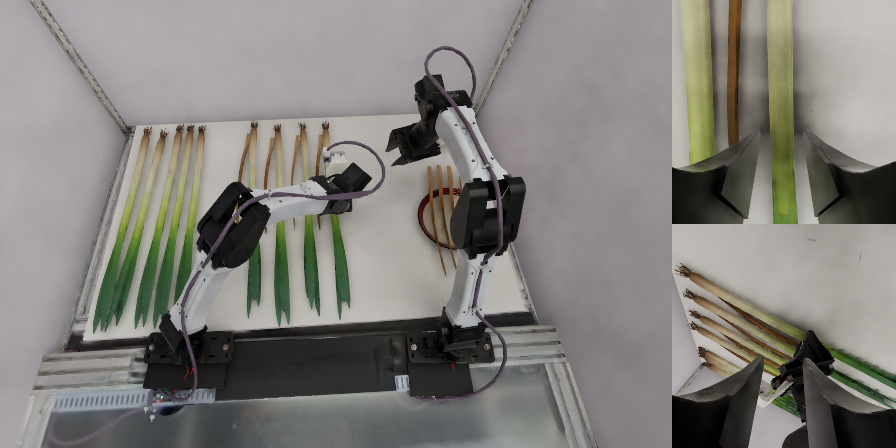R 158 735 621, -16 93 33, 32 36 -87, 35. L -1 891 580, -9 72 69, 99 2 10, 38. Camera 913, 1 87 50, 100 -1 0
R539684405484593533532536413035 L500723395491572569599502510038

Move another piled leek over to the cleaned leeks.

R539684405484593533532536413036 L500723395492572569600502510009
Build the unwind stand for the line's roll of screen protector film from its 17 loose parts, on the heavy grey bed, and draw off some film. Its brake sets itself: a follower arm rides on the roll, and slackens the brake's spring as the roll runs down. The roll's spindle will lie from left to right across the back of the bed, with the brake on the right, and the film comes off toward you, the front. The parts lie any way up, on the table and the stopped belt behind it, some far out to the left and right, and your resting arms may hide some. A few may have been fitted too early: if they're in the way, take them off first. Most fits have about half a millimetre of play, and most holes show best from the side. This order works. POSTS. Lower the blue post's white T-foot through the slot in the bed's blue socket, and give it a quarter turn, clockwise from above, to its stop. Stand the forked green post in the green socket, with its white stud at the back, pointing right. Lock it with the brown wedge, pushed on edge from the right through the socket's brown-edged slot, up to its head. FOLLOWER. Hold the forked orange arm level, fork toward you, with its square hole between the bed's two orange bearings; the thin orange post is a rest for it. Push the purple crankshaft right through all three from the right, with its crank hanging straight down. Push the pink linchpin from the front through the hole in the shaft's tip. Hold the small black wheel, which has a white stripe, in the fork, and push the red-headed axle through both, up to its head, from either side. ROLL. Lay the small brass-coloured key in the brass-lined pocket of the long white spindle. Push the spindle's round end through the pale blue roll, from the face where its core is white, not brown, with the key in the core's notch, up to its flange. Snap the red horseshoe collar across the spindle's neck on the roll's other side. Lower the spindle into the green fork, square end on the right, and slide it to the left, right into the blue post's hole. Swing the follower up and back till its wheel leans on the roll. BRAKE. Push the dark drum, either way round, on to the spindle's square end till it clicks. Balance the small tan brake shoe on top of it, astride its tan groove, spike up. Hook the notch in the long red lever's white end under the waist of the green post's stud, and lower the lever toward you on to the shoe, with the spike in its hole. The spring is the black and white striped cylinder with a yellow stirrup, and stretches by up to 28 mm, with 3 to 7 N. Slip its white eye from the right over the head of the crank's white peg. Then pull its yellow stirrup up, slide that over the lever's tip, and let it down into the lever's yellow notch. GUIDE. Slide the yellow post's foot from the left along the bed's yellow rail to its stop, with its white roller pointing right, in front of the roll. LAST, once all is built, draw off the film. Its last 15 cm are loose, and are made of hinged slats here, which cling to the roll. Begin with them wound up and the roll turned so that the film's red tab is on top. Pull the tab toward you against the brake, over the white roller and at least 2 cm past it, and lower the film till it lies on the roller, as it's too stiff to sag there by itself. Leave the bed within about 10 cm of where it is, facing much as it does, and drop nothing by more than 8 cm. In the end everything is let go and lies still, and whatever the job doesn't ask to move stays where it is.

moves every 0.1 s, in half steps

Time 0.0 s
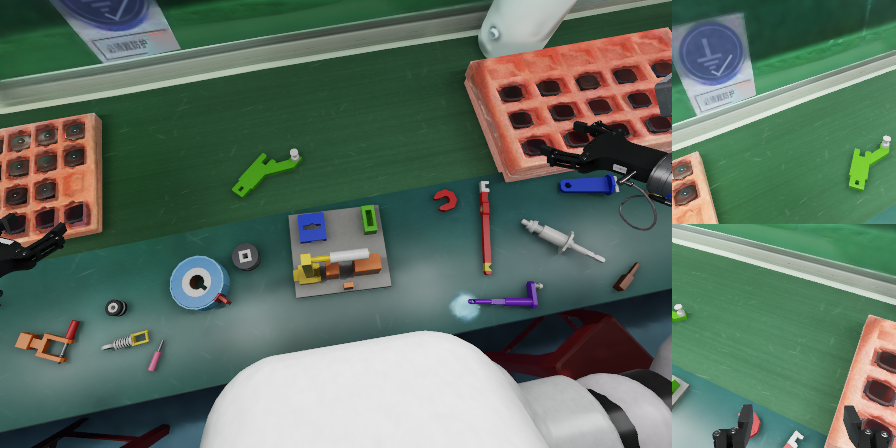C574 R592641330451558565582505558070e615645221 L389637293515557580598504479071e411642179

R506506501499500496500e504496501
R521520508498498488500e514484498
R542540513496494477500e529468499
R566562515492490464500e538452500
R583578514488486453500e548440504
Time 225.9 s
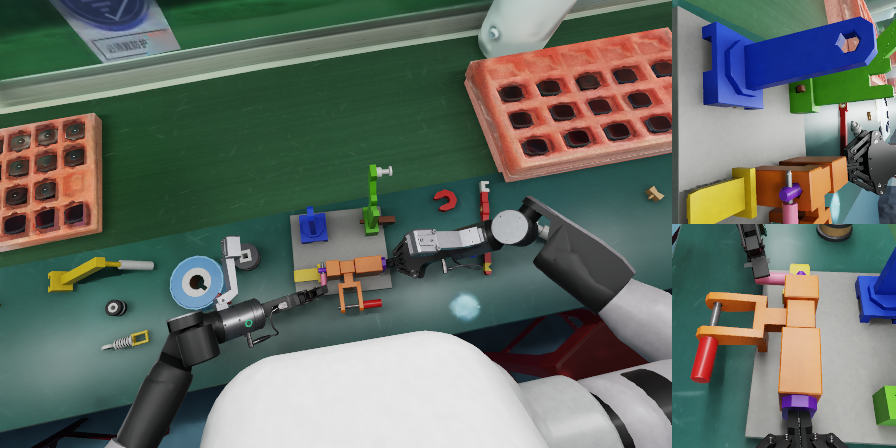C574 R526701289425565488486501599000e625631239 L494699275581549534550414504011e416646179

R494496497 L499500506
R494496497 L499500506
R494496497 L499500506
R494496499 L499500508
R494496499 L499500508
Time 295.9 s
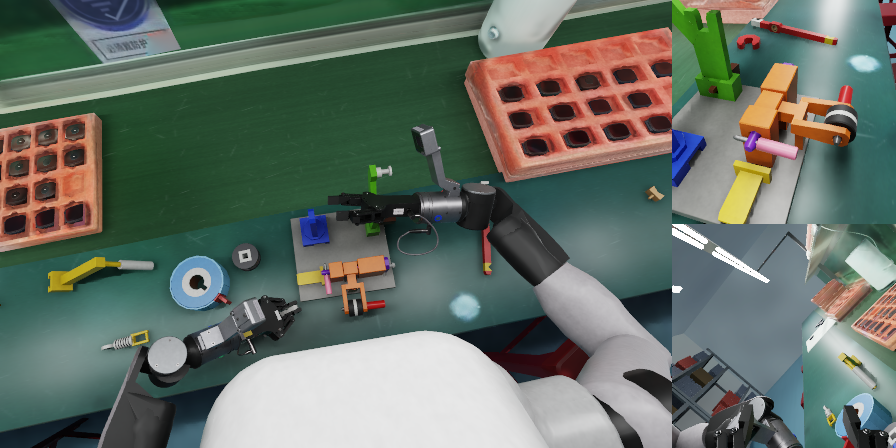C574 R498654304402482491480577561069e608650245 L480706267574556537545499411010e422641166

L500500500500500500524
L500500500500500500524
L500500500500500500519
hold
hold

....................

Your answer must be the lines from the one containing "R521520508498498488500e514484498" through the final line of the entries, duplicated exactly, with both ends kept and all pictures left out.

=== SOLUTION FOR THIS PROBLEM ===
R521520508498498488500e514484498
R542540513496494477500e529468499
R566562515492490464500e538452500
R583578514488486453500e548440504
Time 225.9 s
C574 R526701289425565488486501599000e625631239 L494699275581549534550414504011e416646179

R494496497 L499500506
R494496497 L499500506
R494496497 L499500506
R494496499 L499500508
R494496499 L499500508
Time 295.9 s
C574 R498654304402482491480577561069e608650245 L480706267574556537545499411010e422641166

L500500500500500500524
L500500500500500500524
L500500500500500500519
hold
hold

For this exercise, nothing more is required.